建築から学ぶこと

2014/10/22

No. 446

武蔵の国の穏やかな日

2週続いた台風が夜半に過ぎ去ったあとの上尾の朝はさわやかで静かだった。次の朝の近くの北本市での用事に遅れないようにと、この地に初めて投宿したのである。埼玉県上尾市は22万余の拠点都市で、首都圏におけるベッドタウンとして1960年代に急成長した。私は、この地の名を上尾事件で初めて認識している。国鉄末期に近い1973年3月の高崎線上尾駅で、国鉄乗務員の順法闘争に乗客が怒りの行動に出た事件である。その後市街地での闘争という形式そのものも下火になり、労使対立の課題を抱えていた国鉄も民営化した。今は都心への経路は東北/上越新幹線や埼京線が加わるなどして、路線や電車の容量オーバーの事態は大きく改善されている。あれから40年が過ぎたが、事件は高度成長期にあった都市近郊の裂け目を明らかにするものだった。

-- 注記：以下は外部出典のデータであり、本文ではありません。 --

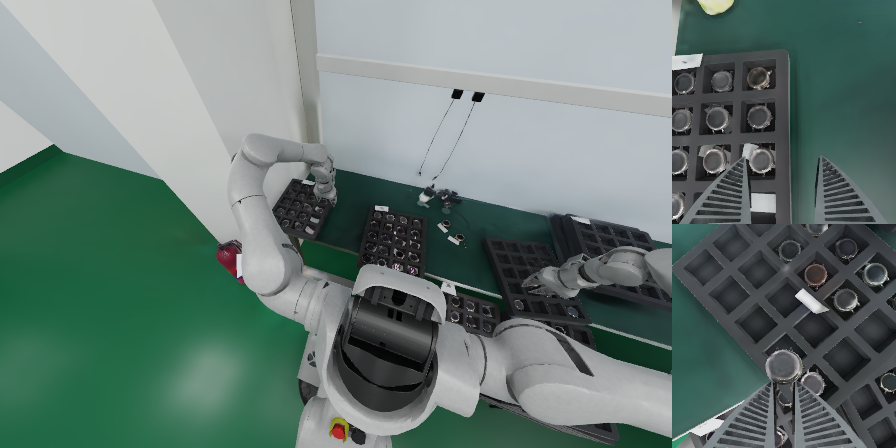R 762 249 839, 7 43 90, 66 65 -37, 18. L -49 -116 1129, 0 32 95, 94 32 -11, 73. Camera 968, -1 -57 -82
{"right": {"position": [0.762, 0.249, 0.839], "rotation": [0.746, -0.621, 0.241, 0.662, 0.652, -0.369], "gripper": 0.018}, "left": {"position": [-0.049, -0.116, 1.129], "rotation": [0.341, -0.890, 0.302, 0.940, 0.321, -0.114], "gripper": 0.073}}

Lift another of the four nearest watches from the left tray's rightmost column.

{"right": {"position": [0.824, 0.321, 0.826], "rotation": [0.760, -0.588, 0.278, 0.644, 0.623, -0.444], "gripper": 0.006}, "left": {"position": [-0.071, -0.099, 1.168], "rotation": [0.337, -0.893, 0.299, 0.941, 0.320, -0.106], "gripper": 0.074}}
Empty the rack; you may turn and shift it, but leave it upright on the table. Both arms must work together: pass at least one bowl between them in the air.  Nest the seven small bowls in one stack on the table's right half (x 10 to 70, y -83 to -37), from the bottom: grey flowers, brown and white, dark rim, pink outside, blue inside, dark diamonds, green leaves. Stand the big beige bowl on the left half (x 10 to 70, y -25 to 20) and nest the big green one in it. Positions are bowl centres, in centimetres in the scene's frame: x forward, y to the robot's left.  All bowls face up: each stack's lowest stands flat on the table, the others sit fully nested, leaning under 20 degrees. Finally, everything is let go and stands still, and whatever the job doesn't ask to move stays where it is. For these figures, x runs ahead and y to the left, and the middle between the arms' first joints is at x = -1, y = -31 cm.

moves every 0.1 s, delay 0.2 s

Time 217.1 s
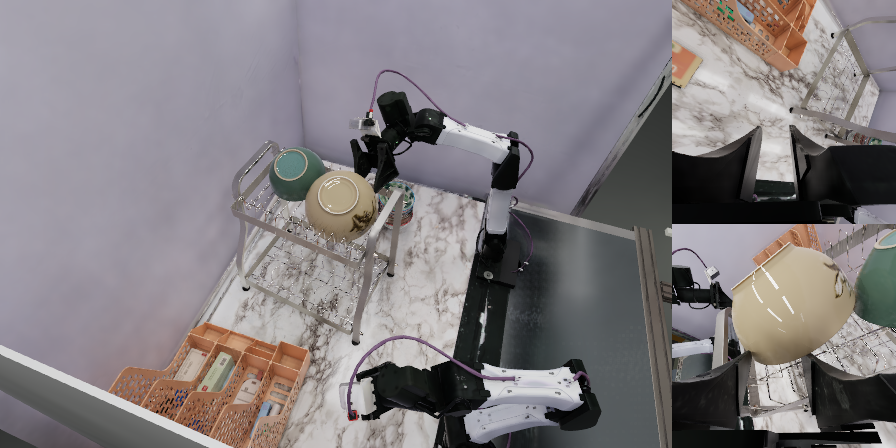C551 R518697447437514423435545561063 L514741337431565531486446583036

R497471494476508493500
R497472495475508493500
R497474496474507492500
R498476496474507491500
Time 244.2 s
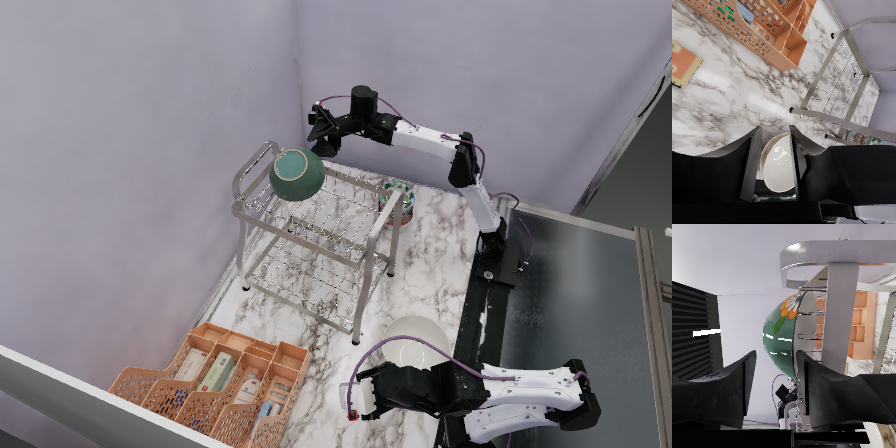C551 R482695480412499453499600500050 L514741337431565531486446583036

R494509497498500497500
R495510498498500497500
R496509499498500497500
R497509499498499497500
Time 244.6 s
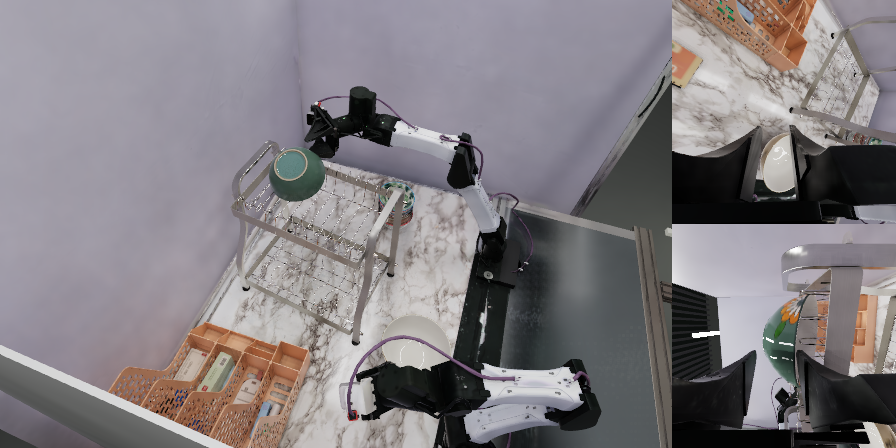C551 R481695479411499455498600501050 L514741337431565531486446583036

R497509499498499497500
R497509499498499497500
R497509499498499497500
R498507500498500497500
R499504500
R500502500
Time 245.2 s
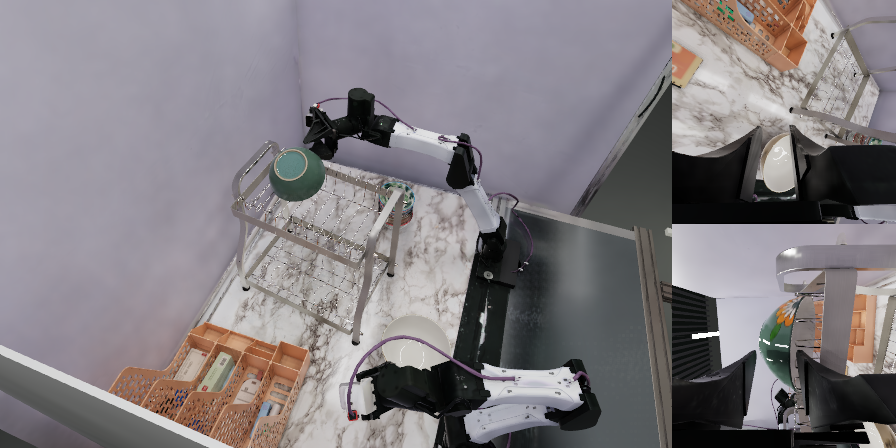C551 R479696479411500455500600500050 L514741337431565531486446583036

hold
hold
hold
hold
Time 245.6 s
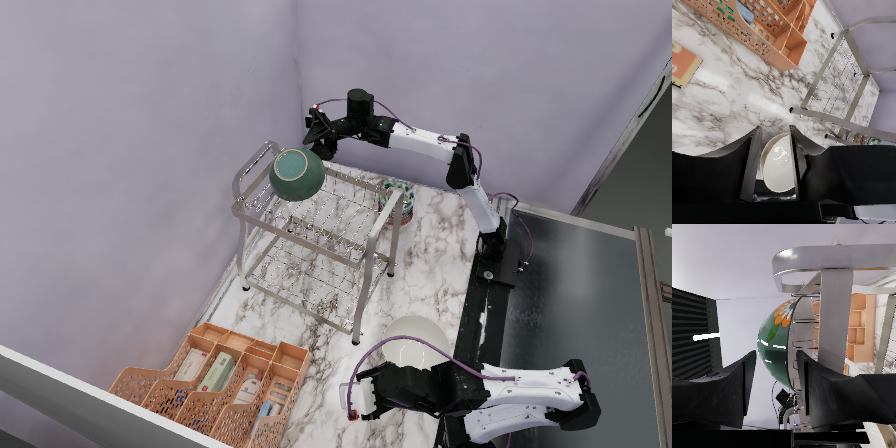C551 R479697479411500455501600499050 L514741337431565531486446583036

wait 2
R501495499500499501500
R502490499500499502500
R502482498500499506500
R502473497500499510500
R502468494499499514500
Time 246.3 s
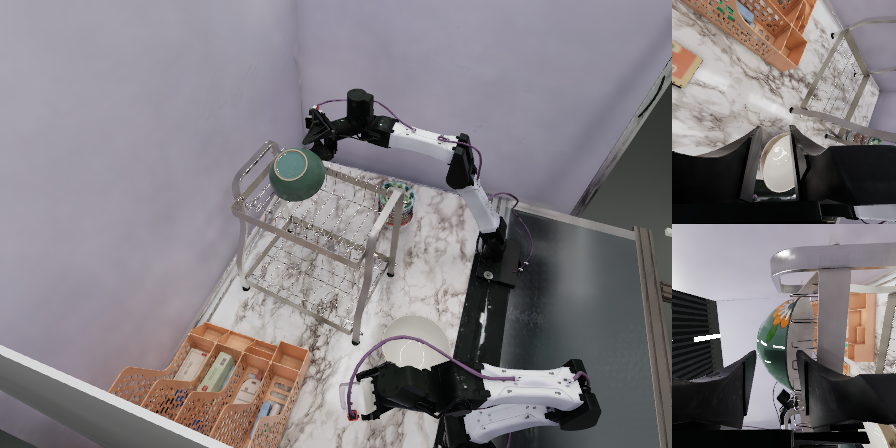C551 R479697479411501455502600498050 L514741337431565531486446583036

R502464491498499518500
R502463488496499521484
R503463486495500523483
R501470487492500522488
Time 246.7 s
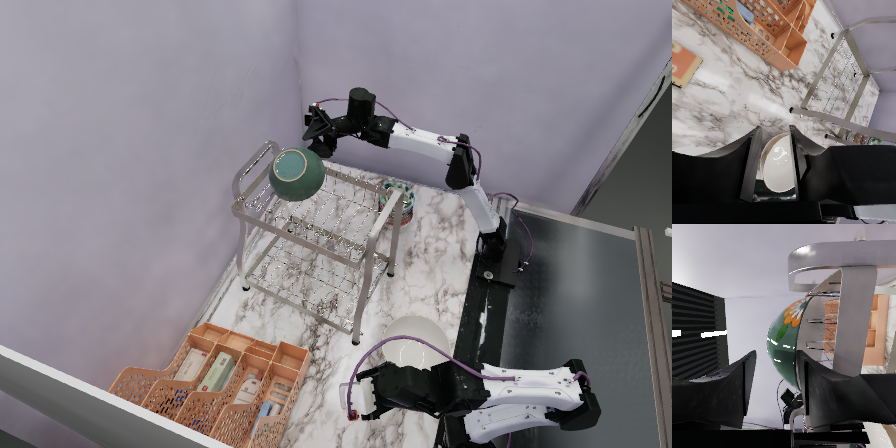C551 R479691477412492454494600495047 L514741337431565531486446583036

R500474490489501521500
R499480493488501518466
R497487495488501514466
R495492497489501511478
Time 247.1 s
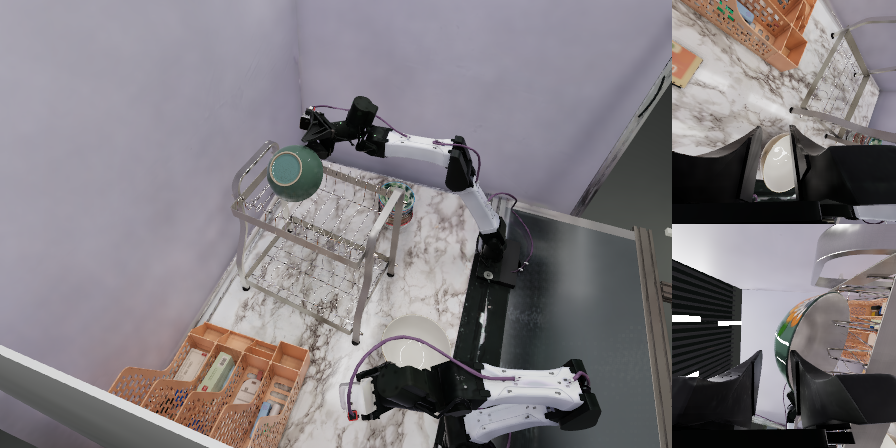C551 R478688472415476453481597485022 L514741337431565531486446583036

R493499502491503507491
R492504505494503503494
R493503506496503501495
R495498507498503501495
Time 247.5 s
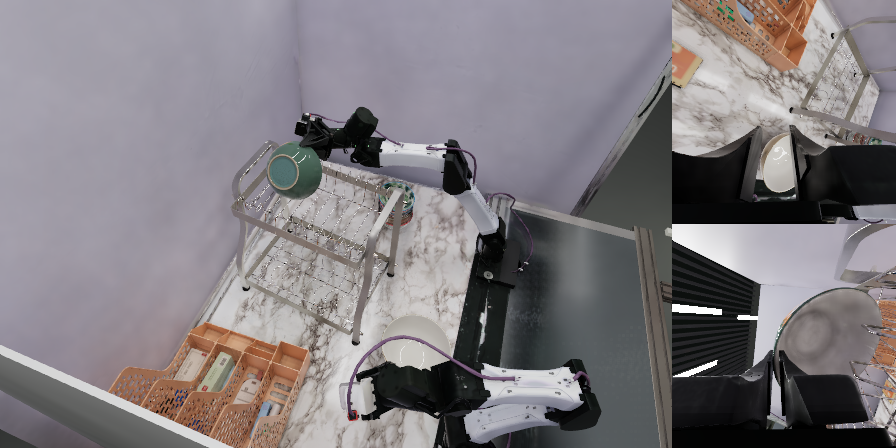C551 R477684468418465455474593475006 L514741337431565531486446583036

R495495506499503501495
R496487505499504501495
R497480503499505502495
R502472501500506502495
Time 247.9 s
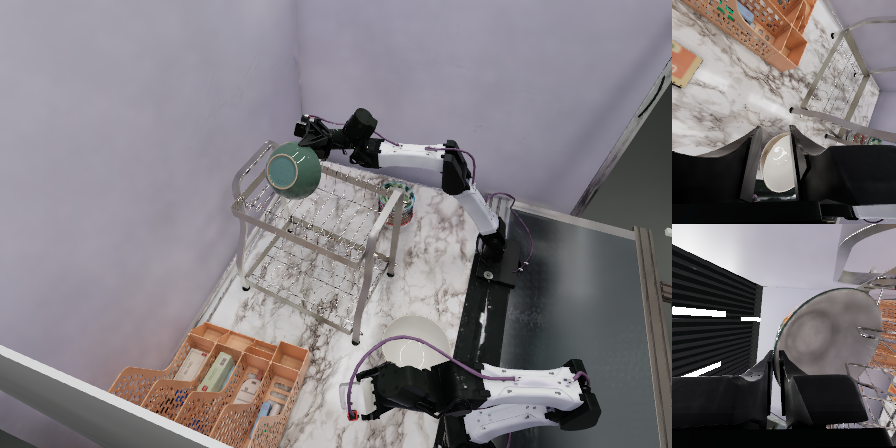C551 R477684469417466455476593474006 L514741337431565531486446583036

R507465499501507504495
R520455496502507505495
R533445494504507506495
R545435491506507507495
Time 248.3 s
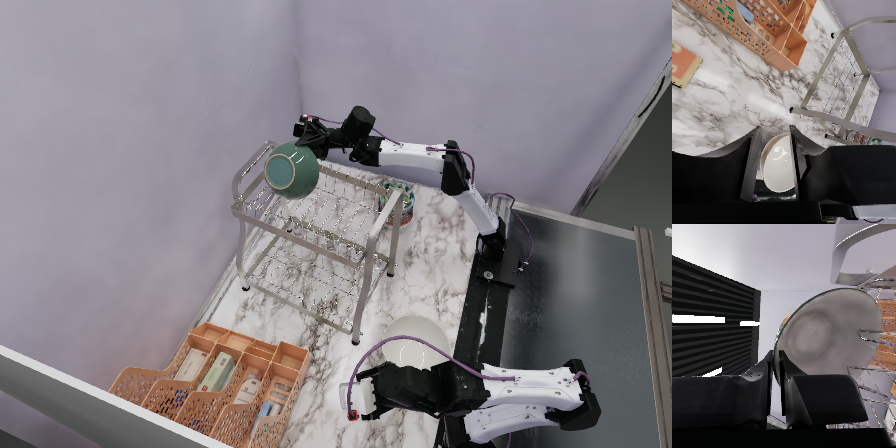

さて、大宮からJR高崎線に沿って、上尾・桶川・北本・鴻巣の順で都市がひとつひとつ登場する。かつての中山道のルートには、全般的には屋敷森や里山のある穏やかな田園景観と地域の核のにぎわいが程良く共存している。増加を続けた人口も今は安定期に入ってきたが、今後の働き盛りの雇用の確保は、充実しつつある高速道路網が効果もたらすかもしれない。強烈な個性はないけれど、広域圏のなかでコンパクトシティの可能性を実証するには面白いエリアである。

ところで、この日の用事とは、そうした都市群のひとつ北本市の新庁舎の竣工式に出席することだった。その敷地は市の中心部・シビックコアにあるが、今回中心部に芝生広場(災害時にも機能する)を設けて、庁舎はじめ諸施設が穏やかに取り巻くように再配置される。北本の人口は7万4千人と小ぶりながら、市民による文化活動、アート・プロジェクト(「北本ビタミン」など)の土壌があるところで、シビックコアはそのような多様な活動の受け皿となる。コンパクトシティの素材は揃っているのだ。